Atmospheric reanalysis products play a major role in the arctic system
studies and are used to force sea ice, ocean and terrestrial models, and
to analyze the climate system’s variability and to explain and
understand the interrelationships of the system’s components and
the causes of their change.
Motivated by this success and the major goals and recommendations
of SEARCH, we develop an integrated set of assimilation procedures for
the ice–ocean system that is able to provide gridded data sets that
are physically consistent and constrained to the observations of sea ice
and ocean parameters. Building on our past research activities in sea ice
and ocean data assimilation, we make some first steps toward the creation
of an Arctic Climate System Reanalysis that uses modern four-dimensional
variational (4D-Var, adjoint) data assimilation methods. We employ sea
ice and ocean models with new data assimilation procedures to maximize
the integration of model results with observations and thus attempt to
provide the arctic research community with complete and accurate data
sets, ultimately for at least the last three decades.
Goals
Our goals are to:
- Develop an
integrated set of assimilation procedures for the ice–ocean system
that is able to provide gridded data sets that are physically consistent
and constrained to match available observations of sea ice and ocean
parameters.
- Validate
the system performance, assess the quality of the major system products,
and provide the community with gridded sea ice and ocean parameters for
three approximately seven-year periods characterizing different arctic
climate states.
- Investigate
arctic system variability and the processes important for causing the
observed changes based on the reanalysis products.

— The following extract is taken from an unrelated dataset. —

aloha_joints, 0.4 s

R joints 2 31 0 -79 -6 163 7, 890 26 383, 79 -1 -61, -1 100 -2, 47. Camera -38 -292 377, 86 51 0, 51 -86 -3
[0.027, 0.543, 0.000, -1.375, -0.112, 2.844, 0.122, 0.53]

Team/instruments/experiences
Polar Science Center team (Lindsay and Zhang) has already
accomplished an extensive reanalysis of the ice–ocean system using
data assimilation methods for ice concentration and ice velocity (Zhang et al., 2003; Lindsay and Zhang, 2005, 2006)
spanning the period 1978–2007. The coupled ice–ocean model
they have used is the Pan-Arctic Ice-Ocean Modeling and Assimilation System (PIOMAS). However, the assimilation methods were
based on optimal interpolation of model results and observations. These sequential techniques are
not entirely consistent with the physics represented in the model. A more physically consistent
method is the 4D-Var approach, which may be used to adjust initial and
boundary conditions, or model parameters in a manner that is entirely
consistent with the model physics and in a manner that optimizes the fit
of the model results with observations (Wunsch, 1996).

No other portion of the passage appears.